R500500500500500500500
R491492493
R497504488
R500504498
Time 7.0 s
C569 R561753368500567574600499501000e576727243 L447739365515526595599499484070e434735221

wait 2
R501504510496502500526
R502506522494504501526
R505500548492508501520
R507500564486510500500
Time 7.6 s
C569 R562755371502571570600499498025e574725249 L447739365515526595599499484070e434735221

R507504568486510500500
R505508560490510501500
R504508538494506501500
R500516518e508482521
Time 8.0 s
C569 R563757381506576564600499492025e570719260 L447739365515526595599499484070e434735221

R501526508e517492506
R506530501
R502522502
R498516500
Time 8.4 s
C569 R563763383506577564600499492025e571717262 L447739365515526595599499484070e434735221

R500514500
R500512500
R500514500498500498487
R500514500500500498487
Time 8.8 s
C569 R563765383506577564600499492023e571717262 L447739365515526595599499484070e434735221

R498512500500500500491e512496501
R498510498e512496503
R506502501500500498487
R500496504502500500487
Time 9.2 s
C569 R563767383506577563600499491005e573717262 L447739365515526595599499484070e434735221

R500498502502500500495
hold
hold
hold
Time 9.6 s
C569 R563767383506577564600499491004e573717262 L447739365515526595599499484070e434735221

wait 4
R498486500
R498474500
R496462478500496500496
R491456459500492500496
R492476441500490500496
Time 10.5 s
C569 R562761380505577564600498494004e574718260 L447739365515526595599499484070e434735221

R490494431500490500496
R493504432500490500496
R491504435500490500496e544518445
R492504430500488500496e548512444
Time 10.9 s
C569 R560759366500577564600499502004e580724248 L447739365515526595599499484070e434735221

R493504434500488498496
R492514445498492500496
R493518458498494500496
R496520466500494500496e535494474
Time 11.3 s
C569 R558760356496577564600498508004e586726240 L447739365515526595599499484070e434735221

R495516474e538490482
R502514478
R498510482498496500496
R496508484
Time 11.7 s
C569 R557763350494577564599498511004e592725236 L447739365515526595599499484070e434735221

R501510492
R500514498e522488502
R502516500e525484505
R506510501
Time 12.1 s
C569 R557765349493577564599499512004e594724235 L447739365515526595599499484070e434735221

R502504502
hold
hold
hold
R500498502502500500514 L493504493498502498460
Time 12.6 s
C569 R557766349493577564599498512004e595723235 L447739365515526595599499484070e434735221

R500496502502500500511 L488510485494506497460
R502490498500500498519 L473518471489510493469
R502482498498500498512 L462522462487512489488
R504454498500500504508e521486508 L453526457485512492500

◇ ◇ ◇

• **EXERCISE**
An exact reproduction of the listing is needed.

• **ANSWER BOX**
R500500500500500500500
R491492493
R497504488
R500504498
Time 7.0 s
C569 R561753368500567574600499501000e576727243 L447739365515526595599499484070e434735221

wait 2
R501504510496502500526
R502506522494504501526
R505500548492508501520
R507500564486510500500
Time 7.6 s
C569 R562755371502571570600499498025e574725249 L447739365515526595599499484070e434735221

R507504568486510500500
R505508560490510501500
R504508538494506501500
R500516518e508482521
Time 8.0 s
C569 R563757381506576564600499492025e570719260 L447739365515526595599499484070e434735221

R501526508e517492506
R506530501
R502522502
R498516500
Time 8.4 s
C569 R563763383506577564600499492025e571717262 L447739365515526595599499484070e434735221

R500514500
R500512500
R500514500498500498487
R500514500500500498487
Time 8.8 s
C569 R563765383506577564600499492023e571717262 L447739365515526595599499484070e434735221

R498512500500500500491e512496501
R498510498e512496503
R506502501500500498487
R500496504502500500487
Time 9.2 s
C569 R563767383506577563600499491005e573717262 L447739365515526595599499484070e434735221

R500498502502500500495
hold
hold
hold
Time 9.6 s
C569 R563767383506577564600499491004e573717262 L447739365515526595599499484070e434735221

wait 4
R498486500
R498474500
R496462478500496500496
R491456459500492500496
R492476441500490500496
Time 10.5 s
C569 R562761380505577564600498494004e574718260 L447739365515526595599499484070e434735221

R490494431500490500496
R493504432500490500496
R491504435500490500496e544518445
R492504430500488500496e548512444
Time 10.9 s
C569 R560759366500577564600499502004e580724248 L447739365515526595599499484070e434735221

R493504434500488498496
R492514445498492500496
R493518458498494500496
R496520466500494500496e535494474
Time 11.3 s
C569 R558760356496577564600498508004e586726240 L447739365515526595599499484070e434735221

R495516474e538490482
R502514478
R498510482498496500496
R496508484
Time 11.7 s
C569 R557763350494577564599498511004e592725236 L447739365515526595599499484070e434735221

R501510492
R500514498e522488502
R502516500e525484505
R506510501
Time 12.1 s
C569 R557765349493577564599499512004e594724235 L447739365515526595599499484070e434735221

R502504502
hold
hold
hold
R500498502502500500514 L493504493498502498460
Time 12.6 s
C569 R557766349493577564599498512004e595723235 L447739365515526595599499484070e434735221

R500496502502500500511 L488510485494506497460
R502490498500500498519 L473518471489510493469
R502482498498500498512 L462522462487512489488
R504454498500500504508e521486508 L453526457485512492500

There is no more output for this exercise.